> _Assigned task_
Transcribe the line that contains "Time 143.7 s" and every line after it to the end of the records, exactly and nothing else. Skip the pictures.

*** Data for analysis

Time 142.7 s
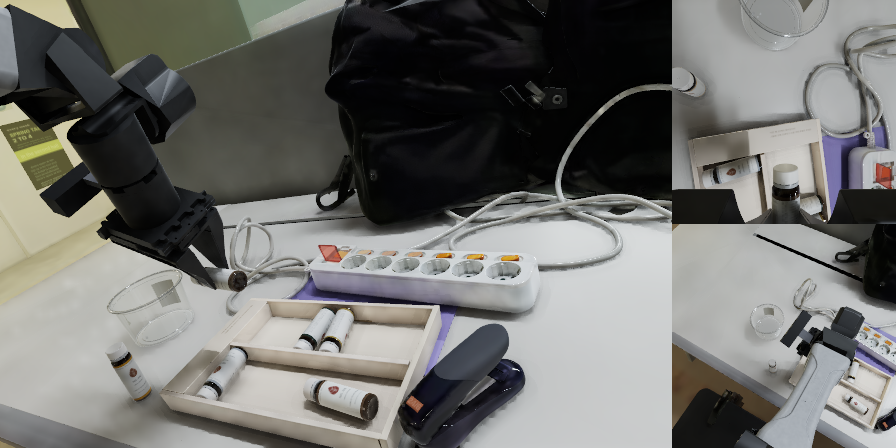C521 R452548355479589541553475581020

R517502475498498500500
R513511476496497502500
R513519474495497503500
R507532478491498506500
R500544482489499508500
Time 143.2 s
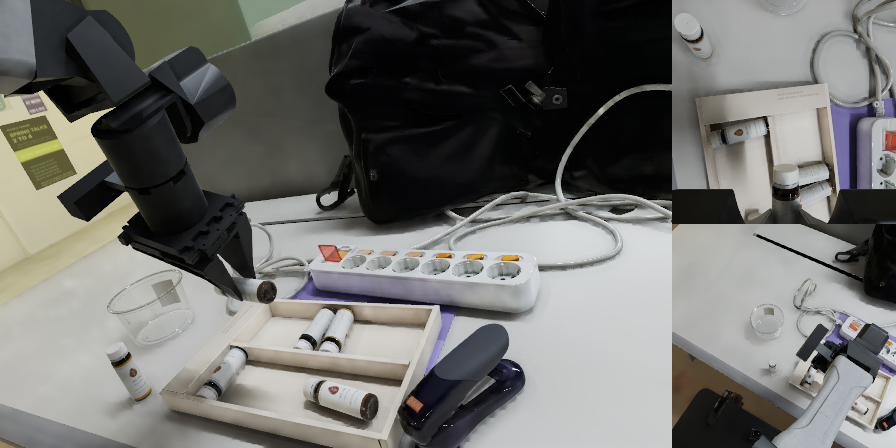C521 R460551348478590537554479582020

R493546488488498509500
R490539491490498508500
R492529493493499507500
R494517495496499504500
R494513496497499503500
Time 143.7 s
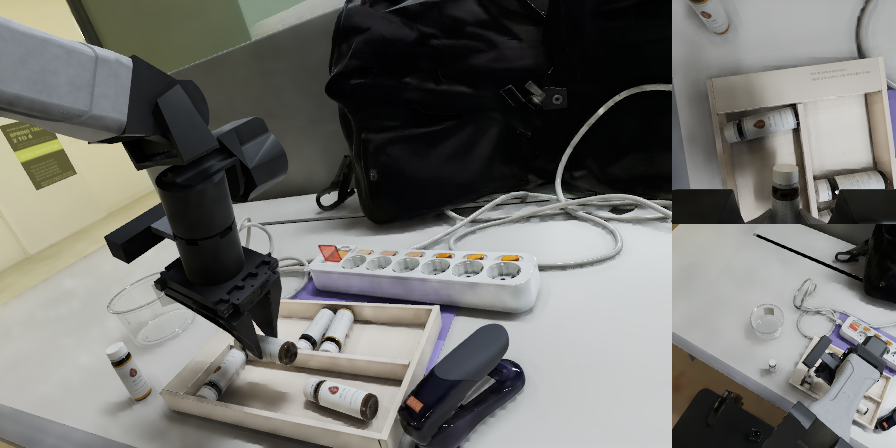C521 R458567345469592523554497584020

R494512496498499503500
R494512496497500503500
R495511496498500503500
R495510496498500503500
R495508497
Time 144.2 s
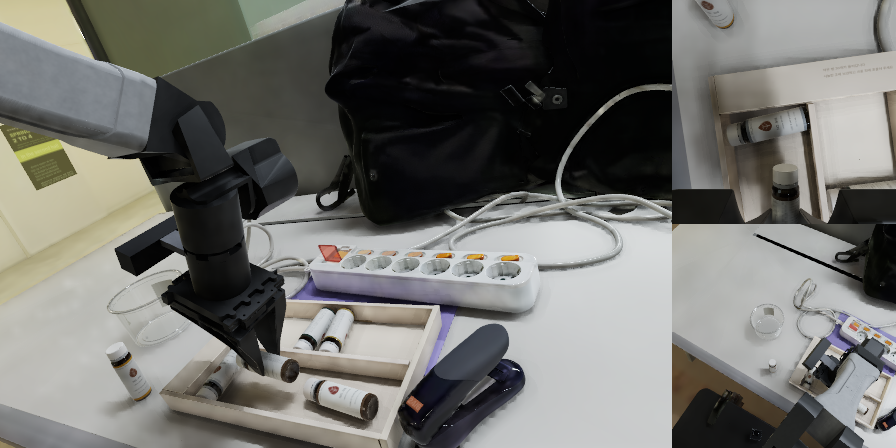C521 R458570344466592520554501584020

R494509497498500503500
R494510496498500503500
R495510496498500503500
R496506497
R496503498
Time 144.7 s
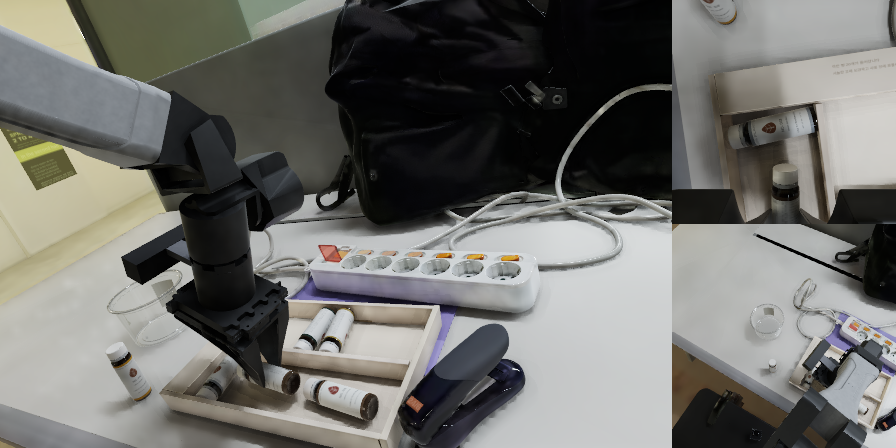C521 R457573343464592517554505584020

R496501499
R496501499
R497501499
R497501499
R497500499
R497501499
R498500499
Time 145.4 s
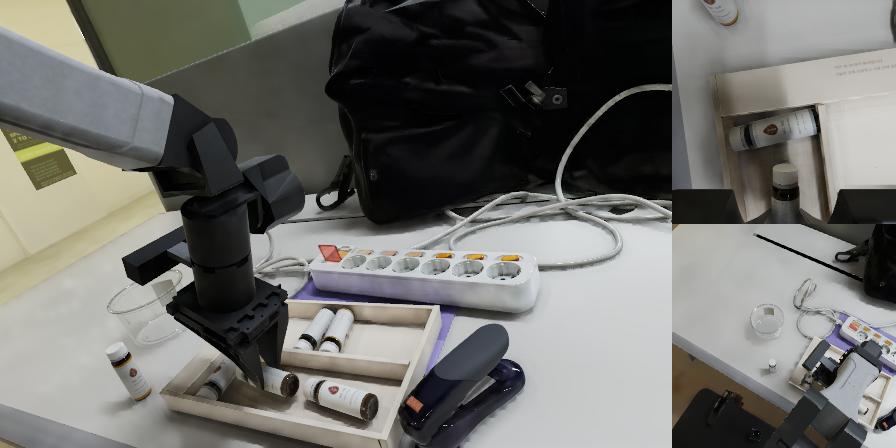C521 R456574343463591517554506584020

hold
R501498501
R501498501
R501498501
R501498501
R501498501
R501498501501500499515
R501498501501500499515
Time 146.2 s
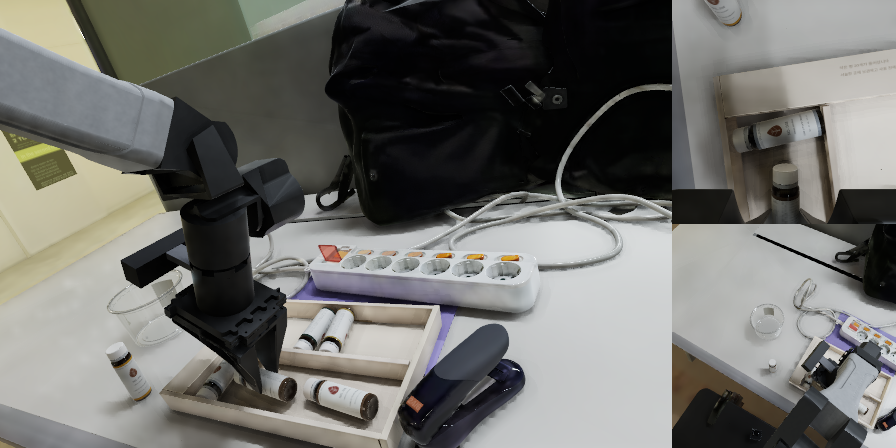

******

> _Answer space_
Time 143.7 s
C521 R458567345469592523554497584020

R494512496498499503500
R494512496497500503500
R495511496498500503500
R495510496498500503500
R495508497
Time 144.2 s
C521 R458570344466592520554501584020

R494509497498500503500
R494510496498500503500
R495510496498500503500
R496506497
R496503498
Time 144.7 s
C521 R457573343464592517554505584020

R496501499
R496501499
R497501499
R497501499
R497500499
R497501499
R498500499
Time 145.4 s
C521 R456574343463591517554506584020

hold
R501498501
R501498501
R501498501
R501498501
R501498501
R501498501501500499515
R501498501501500499515
Time 146.2 s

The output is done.